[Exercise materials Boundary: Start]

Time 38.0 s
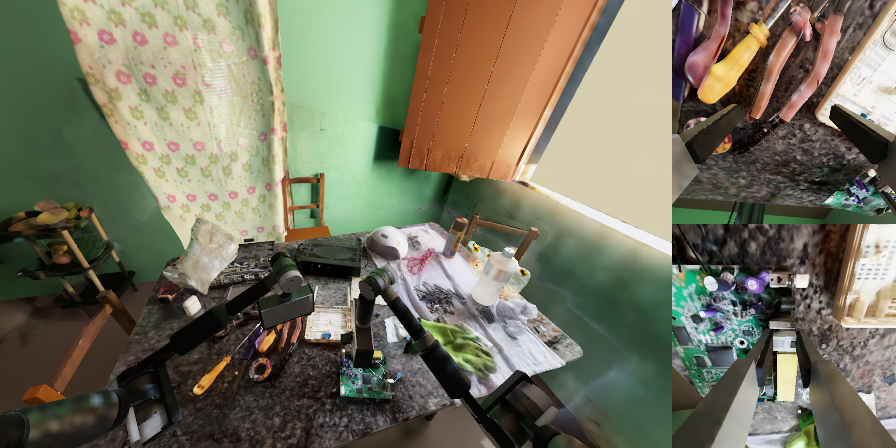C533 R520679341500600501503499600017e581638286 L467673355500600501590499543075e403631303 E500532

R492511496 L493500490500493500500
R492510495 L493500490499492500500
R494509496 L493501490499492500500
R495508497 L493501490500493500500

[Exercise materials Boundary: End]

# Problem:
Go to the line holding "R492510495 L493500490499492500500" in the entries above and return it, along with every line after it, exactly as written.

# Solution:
R492510495 L493500490499492500500
R494509496 L493501490499492500500
R495508497 L493501490500493500500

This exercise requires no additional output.